Bitcoin (BTC)

Overview

Bitcoin is a Peer-to-Peer Electronic Cash System designed to enable trustless, censorship-resistant, and borderless value exchange without reliance on central authorities. It introduced decentralized digital money and established the foundation for the entire blockchain and cryptocurrency ecosystem.

  • Launch Year: 2009
  • Origin: Original
  • Team: Satoshi Nakamoto (unknown)

Technical Details

  • Distributed Ledger Technology: Blockchain
  • Consensus Protocol: Proof of Work (PoW)
  • Consensus Mechanism: Nakamoto Consensus
  • Hashing Algorithm: SHA-256
  • Block Time: 10 minutes
  • Transaction Finality: ≈ 60 minutes (after 6 confirmations, standard for high-value transactions)
  • Max TPS Achieved: ≈ 7 TPS
  • Theoretical TPS Capacity: ≈ 10 TPS
  • Average Transaction Fee: ≈ $5 (varies with network congestion)

Tokenomics

  • Circulating Supply: ≈ 19,932,587 BTC
  • Max Supply: 21,000,000 BTC
  • Distribution Model: Fair launch with no pre-mine, ICO, or VC allocation.

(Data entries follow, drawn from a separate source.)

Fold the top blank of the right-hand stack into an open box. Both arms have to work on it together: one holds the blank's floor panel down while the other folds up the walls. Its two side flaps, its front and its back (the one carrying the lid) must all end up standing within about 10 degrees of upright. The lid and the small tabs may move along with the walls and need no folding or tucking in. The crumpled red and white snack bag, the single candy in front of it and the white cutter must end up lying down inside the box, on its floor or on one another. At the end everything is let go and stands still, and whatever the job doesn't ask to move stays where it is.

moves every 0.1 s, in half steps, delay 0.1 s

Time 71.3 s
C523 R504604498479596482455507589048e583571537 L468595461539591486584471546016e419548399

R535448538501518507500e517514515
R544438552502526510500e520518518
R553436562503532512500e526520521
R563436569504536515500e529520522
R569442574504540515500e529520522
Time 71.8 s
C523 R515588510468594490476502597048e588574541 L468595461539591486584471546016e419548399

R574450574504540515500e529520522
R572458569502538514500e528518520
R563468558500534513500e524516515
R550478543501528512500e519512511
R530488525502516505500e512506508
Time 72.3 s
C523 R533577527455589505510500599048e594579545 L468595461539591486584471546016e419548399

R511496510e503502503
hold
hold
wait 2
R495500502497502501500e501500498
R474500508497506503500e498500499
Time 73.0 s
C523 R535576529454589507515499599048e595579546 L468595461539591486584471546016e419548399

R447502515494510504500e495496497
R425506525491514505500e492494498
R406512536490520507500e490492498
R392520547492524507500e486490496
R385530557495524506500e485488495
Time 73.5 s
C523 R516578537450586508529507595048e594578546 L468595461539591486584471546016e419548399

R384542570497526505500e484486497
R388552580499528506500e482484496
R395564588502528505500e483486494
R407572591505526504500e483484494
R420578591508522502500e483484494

Early mining rewarded participants from day one. Block rewards halve every 210,000 blocks (~4 years).
  • Issue Price: $0.003 (first market price in 2010)

Decentralization

High — Bitcoin is open-source and permissionless, allowing anyone to mine, run nodes, and contribute to development without central control.

Security

High — Secured by the largest Proof of Work network with immense hashpower and over a decade of operation. The only notable event was a temporary chain split in 2013 due to a version incompatibility, resolved within hours.

Energy Efficiency

Low — Bitcoin's Proof of Work mining consumes significant energy, estimated around 130–180 TWh per year (≈0.6% of global electricity). Each transaction can indirectly represent 400–800 kWh of energy usage due to global miner competition.